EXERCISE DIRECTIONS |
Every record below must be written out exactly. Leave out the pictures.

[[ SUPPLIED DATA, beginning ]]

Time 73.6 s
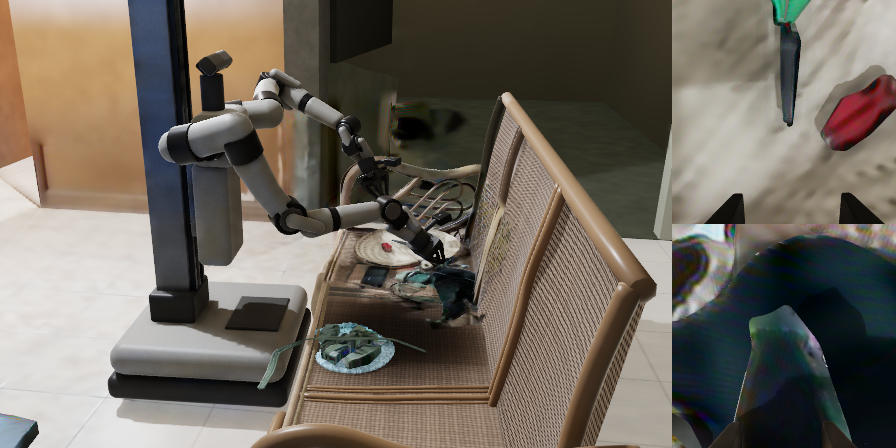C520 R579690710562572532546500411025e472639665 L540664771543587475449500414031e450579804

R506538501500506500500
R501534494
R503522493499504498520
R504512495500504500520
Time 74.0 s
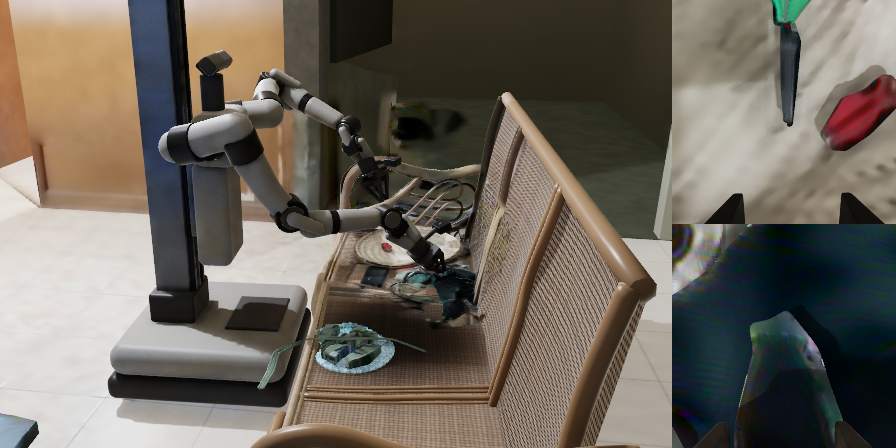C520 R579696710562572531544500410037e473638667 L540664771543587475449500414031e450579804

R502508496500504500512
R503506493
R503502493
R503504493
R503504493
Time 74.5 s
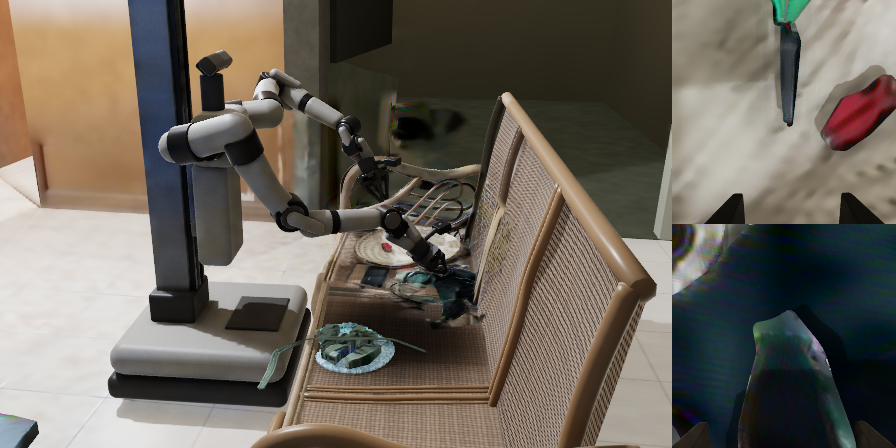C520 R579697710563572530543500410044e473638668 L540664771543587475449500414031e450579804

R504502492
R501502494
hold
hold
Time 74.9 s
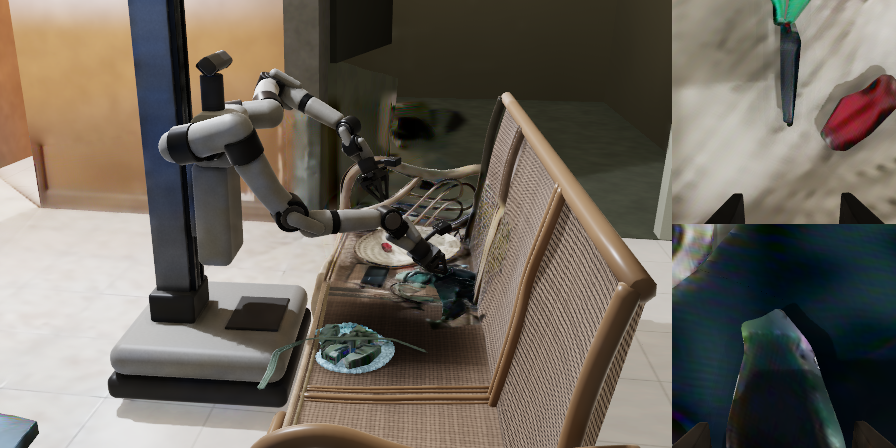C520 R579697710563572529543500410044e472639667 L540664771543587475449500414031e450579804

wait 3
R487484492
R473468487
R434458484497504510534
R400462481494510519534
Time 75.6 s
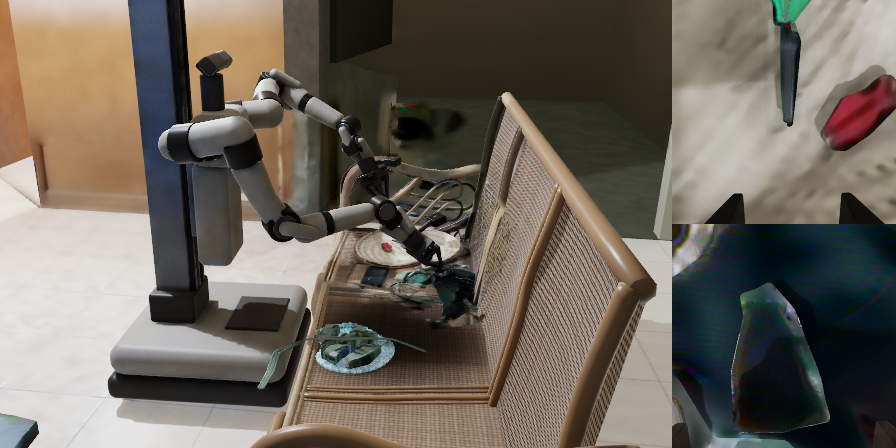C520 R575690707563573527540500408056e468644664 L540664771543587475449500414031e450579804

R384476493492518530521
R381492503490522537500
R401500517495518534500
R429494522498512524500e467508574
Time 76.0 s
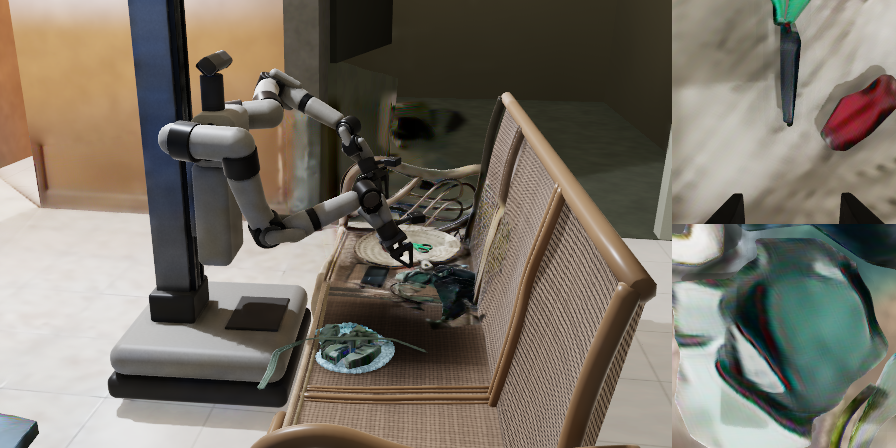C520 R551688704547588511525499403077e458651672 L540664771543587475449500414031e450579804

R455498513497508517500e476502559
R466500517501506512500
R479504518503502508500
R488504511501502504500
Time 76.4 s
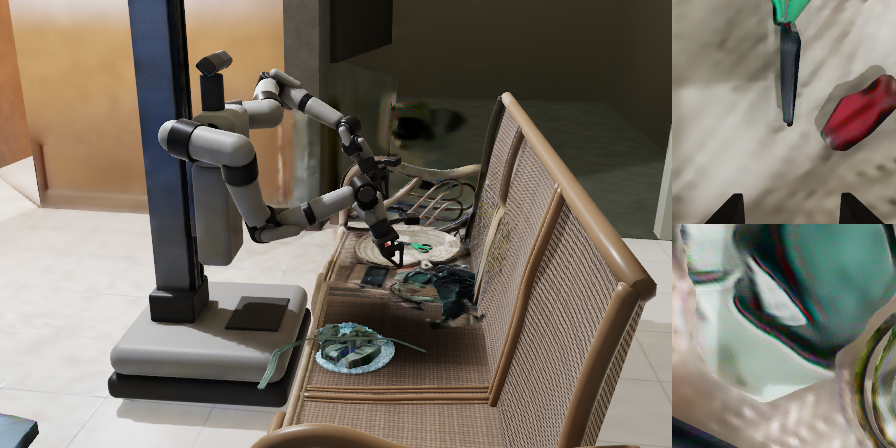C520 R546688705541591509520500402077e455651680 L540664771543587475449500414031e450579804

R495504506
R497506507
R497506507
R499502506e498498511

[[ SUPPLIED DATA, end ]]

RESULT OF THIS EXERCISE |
Time 73.6 s
C520 R579690710562572532546500411025e472639665 L540664771543587475449500414031e450579804

R506538501500506500500
R501534494
R503522493499504498520
R504512495500504500520
Time 74.0 s
C520 R579696710562572531544500410037e473638667 L540664771543587475449500414031e450579804

R502508496500504500512
R503506493
R503502493
R503504493
R503504493
Time 74.5 s
C520 R579697710563572530543500410044e473638668 L540664771543587475449500414031e450579804

R504502492
R501502494
hold
hold
Time 74.9 s
C520 R579697710563572529543500410044e472639667 L540664771543587475449500414031e450579804

wait 3
R487484492
R473468487
R434458484497504510534
R400462481494510519534
Time 75.6 s
C520 R575690707563573527540500408056e468644664 L540664771543587475449500414031e450579804

R384476493492518530521
R381492503490522537500
R401500517495518534500
R429494522498512524500e467508574
Time 76.0 s
C520 R551688704547588511525499403077e458651672 L540664771543587475449500414031e450579804

R455498513497508517500e476502559
R466500517501506512500
R479504518503502508500
R488504511501502504500
Time 76.4 s
C520 R546688705541591509520500402077e455651680 L540664771543587475449500414031e450579804

R495504506
R497506507
R497506507
R499502506e498498511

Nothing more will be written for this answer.